What properties influence stability?

A

pKa, solubility, melting point, crystal habit and form and equilibrium moisture content.

31
Q

What mechanisms are more difficult to evaluate?

A

Mechanisms in solid state degradation.

32
Q

What are the most common factors for instability?

A

Light, heat, oxygen and moisture.

Interplay among factors

33
Q

How is data from stability screening analyzed?

A

Using multiple linear regression (MLR) and fit to a general equation.

34
Q

How are solid state reactions done?

A

They are slow, so stress conditions are used and extrapolated down to storage conditions (use caution)
Temps 40-70 compared to 5 degree cold
If no change at 60 after 30 days, stability is good

35
Q

What happens to drugs in the presence of moisture?

A

Drugs may hydrolyze, react with excipients or oxidize.

36
Q

How is humidity stability tested?

A

Increasing humidity levels under constant temperature.

Humidity levels achieved using saturated solutions of various salts.

37
Q

How does humidity stability data help?

A

Helps decide if the product should be protected from moisture in a low humidity environment, aqueous based granulation systems or whether we should be careful of excipients which absorb atmospheric moisture.

38
Q

What excipients do tablets usually contain?

A

Binders, disintegrants, lubricants and fillers.

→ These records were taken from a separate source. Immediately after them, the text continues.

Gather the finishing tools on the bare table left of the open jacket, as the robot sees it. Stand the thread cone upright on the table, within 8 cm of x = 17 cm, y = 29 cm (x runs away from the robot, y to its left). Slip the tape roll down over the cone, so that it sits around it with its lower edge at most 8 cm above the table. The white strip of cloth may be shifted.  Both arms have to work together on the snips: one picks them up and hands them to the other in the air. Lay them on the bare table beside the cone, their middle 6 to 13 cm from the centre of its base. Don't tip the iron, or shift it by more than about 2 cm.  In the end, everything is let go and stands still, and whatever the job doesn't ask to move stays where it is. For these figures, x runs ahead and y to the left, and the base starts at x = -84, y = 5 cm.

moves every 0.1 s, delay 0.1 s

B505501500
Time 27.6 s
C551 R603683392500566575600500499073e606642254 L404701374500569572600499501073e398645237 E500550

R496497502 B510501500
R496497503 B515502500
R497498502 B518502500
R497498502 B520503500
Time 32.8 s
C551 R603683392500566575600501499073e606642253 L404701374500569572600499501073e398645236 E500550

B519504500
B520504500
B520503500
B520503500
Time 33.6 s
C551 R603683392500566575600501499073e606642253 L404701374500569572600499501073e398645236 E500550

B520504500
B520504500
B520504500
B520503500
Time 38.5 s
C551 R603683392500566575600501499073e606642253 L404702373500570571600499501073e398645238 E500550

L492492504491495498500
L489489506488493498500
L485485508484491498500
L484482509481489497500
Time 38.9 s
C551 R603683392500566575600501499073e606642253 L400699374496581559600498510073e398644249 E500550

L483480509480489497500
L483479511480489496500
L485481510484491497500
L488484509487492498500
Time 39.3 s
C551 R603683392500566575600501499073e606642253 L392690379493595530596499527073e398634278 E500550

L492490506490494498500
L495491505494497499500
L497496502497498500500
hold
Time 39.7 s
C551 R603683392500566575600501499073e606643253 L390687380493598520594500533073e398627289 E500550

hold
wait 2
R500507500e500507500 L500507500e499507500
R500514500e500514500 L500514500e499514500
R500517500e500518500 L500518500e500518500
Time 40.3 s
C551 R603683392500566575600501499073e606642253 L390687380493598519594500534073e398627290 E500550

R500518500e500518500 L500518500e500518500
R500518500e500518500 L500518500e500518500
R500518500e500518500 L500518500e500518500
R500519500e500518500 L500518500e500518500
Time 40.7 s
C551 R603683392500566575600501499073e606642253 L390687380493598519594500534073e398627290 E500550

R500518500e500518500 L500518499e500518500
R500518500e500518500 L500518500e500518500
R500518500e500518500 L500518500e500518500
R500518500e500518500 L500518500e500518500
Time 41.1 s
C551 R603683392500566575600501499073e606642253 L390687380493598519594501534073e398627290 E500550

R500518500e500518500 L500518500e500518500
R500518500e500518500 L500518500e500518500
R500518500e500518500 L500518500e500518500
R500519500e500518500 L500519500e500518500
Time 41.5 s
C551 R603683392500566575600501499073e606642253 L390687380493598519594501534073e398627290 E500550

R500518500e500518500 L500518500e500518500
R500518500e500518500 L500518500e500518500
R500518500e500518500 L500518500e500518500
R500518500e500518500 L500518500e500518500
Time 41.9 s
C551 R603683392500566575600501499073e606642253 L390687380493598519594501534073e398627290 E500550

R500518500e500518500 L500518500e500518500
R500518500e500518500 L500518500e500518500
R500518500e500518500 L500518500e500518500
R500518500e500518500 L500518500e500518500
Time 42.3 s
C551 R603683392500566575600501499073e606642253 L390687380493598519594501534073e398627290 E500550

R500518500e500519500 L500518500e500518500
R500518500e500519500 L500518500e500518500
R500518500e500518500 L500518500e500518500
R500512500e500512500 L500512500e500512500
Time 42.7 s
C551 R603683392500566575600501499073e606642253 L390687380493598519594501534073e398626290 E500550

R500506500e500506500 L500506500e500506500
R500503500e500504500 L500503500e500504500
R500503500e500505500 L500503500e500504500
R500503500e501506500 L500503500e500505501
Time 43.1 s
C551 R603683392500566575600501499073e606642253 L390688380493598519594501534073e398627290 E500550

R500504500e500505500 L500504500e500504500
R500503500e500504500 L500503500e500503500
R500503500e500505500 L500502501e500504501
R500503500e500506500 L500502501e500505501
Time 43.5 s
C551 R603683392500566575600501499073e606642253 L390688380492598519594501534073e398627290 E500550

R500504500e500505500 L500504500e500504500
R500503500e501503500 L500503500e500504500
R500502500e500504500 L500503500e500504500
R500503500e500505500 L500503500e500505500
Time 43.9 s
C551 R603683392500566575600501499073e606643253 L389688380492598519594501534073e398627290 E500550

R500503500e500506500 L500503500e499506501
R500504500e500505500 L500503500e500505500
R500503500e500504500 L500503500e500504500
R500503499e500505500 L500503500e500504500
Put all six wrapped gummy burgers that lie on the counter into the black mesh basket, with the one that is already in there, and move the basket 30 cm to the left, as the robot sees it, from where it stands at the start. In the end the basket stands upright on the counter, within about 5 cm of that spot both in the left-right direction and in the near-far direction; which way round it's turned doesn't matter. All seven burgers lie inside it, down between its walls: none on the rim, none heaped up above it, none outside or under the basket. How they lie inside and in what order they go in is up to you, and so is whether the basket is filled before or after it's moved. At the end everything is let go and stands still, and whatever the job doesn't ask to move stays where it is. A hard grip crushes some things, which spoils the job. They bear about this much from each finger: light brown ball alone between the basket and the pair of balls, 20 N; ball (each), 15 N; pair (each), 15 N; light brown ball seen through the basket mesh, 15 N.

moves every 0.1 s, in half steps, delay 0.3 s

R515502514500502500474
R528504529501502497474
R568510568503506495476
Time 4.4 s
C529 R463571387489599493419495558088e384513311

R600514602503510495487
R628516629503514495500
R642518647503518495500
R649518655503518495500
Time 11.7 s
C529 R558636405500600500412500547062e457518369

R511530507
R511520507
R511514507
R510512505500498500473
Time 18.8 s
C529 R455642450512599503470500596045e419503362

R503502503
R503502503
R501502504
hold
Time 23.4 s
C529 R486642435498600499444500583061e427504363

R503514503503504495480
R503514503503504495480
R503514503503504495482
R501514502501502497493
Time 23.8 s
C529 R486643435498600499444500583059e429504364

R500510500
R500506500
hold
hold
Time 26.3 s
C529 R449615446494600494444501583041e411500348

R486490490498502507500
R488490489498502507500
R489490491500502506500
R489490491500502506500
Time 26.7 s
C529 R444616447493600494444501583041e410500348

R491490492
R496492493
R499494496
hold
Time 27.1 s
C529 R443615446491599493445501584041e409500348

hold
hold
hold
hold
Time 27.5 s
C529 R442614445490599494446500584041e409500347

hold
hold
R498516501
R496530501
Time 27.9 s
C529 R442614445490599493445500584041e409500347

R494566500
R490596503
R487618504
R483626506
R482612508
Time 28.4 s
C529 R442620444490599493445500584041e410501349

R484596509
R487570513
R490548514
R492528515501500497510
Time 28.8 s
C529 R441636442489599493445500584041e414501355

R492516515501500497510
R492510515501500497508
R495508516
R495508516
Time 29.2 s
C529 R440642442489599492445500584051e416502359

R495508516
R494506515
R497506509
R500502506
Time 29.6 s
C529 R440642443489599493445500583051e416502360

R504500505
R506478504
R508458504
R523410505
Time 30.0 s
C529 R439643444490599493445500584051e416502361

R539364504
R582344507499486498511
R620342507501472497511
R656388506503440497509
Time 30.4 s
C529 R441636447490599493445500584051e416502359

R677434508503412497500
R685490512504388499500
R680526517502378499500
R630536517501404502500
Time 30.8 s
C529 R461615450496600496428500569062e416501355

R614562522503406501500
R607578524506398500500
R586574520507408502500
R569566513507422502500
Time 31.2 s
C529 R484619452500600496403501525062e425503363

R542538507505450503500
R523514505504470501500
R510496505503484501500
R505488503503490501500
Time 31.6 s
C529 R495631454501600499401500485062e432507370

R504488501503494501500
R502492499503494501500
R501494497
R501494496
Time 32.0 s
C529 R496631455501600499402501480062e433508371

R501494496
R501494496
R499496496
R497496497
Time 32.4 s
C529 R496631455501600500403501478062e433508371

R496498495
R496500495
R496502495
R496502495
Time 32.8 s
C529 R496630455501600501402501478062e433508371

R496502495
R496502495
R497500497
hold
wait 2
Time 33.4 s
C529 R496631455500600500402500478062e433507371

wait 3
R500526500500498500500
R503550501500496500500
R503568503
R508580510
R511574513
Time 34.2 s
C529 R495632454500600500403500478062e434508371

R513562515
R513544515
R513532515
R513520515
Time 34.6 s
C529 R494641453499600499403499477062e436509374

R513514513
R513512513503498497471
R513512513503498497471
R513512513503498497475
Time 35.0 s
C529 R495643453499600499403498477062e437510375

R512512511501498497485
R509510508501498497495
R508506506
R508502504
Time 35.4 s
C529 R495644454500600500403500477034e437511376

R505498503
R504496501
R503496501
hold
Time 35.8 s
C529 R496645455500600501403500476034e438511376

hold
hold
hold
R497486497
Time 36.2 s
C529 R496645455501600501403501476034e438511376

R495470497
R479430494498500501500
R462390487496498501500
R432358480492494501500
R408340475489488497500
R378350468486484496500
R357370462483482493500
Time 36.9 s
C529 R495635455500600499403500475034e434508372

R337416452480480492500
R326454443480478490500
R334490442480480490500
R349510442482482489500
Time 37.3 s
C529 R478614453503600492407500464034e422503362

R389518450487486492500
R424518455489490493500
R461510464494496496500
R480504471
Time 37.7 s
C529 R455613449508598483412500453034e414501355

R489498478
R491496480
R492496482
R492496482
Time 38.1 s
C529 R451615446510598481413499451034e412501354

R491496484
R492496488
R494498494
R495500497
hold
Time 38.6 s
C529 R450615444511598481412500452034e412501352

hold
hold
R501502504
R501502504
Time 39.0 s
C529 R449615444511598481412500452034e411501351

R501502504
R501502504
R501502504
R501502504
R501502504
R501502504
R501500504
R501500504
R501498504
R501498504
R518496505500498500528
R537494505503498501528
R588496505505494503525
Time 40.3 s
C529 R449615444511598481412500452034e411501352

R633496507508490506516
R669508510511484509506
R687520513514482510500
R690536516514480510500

Sometimes reaction between drug and excipient (lactose and haloperidol)

39
Q

How are pull samples examined?

A

By TLC, HPLC or differential thermal analysis (DTA).

40
Q

How is photosensitivity estimated?

A

By exposing the drug substance to 400 and 900 foot-candles of illumination for 2-4 weeks.

41
Q

How is stability to oxygen examined?

A

Samples are held in an atmosphere of high oxygen tension (40%) and compared to a sample stored in inert atmosphere.

42
Q

Why should we be concerned about density?

A

It provides a rough idea of the size of the finished product.
Affects flow properties, if excipients of different density are used, blending may a problem due to segregation.

43
Q

How can we protect from oxidation?

A

Remove oxygen by putting N2 in headspace
Buffer to acidic pH
Include an antioxidant like bisulfite or ascorbic acid
Chelate metal ions using EDTA

44
Q

How can flow properties affect the drug?

A

Good flow is essential for blending, granulation and compression.
Angle of repose is used to assess. 25-45 degrees is preferred.

45
Q

What is the ideal compressibility of a drug?

A

We want a powder that forms a hard uniform compact under moderate pressure.
Capping or chipping should not occur.